I see this thread was started a long time ago, but I’ll throw these out there as useful trackers:

http://www.moodscope.com - This is web-based. It’s not mobile-phone friendly, but does come up okay on a tablet. What I really like about this site is that it uses a random numbered card method for statements like “I feel enthusiastic” or “I feel guilty.” After you answer all of the statements, it then calculates your score for the day. I feel like I get a truer picture of my mood this way since I don’t know their algorithm and the cards are randomized.

For iPhone (not sure whether or not there’s an Android version), I am liking iMoodJournal. It works on a 0-10 scale, which seems to make sense to me. Each level on the scale is defined. You choose the level, and you can add tags via hash marks in order to see more specific trends. The app also has a built-in reminder alarm that you can set for up to three times a day, prompting you to rate your mood at the same time(s) every day. I think that’s important since energy levels can affect mood.

Another option is to use the site http://www.optimismonline.com. This is more geared toward in-depth mood and symptom-tracking as well as seeing trends of how certain things (food, sleep, stress at home, etc.) affect your mood. There’s an iPhone app that syncs with the web site (not sure about Android).

As you mentioned using Google Spreadsheets and forms there is another simple enhancement to this.

If you have an Android phone and the “Tasker” application you can then create a number of widgets which submit the relevant data to the form e.g. Three widgetsone each for: Great, Medium & Terrible.

Makes the capture process about as seamless as you can get!

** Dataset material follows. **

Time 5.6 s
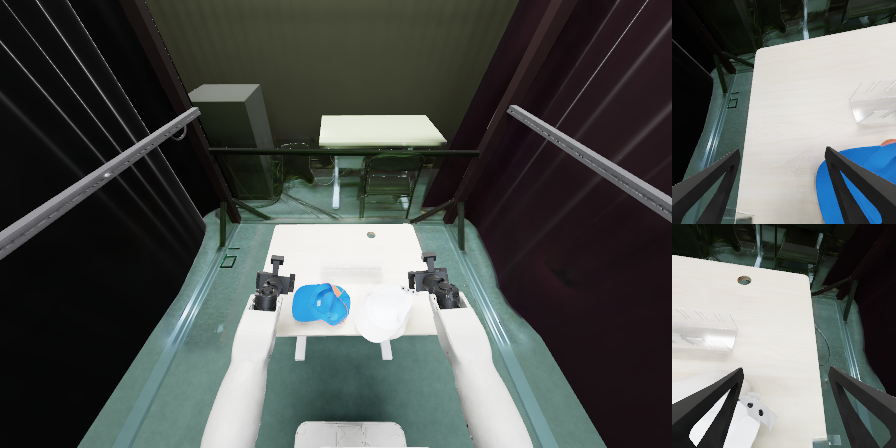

If you are an iOS user, check out the Lume Personal Tracker. Its free. There is a scale that you can use to track your mood. And it has charts to see your mood over time. Its very simple. https://itunes.apple.com/us/app/lume-personal-tracker/id712572824?mt=8

Just throwing MoodPanda.com in to the mix. [I’m part of the team, don’t want to appear spammy, just adding for discussion]

We recently rebuilt the entire site to be Mobile responsive, and we also have Android and iOS Apps.

The site not only allows self tracking [with a bunch of new visualisations added recently] but it is a support community of hundreds of thousands of people, who share in success and support in bad times

Cheers guys

For quite some time I’ve used iMoodJournal on the iPhone. You can customize the scale they have based on numbers and/or terms. You can also add to each record some narrative, keywords and a photo. You can then export the data to excel to chart and analyze.

So where in a calendar do you put the mood? You just make it as an event? And then how can you dump this data to a file to analyze? Thanks.

Don’t ask to ask (: Just make the app available so people can start testing right away if they’re interested.

Hi everyone,
I am trying to quantify the mind. www.millie.health
I am trying to detect mood out of text or speech. Could I get your feedback and ideas on this?

Has anyone used Mood Patterns on Android? It has random sampling and let’s you create customer factors and log activities as well as customize what scales to track. I’m liking it so far but I’d prefer something which just writes to a Google sheet so I can do my own analysis easily. Any ideas?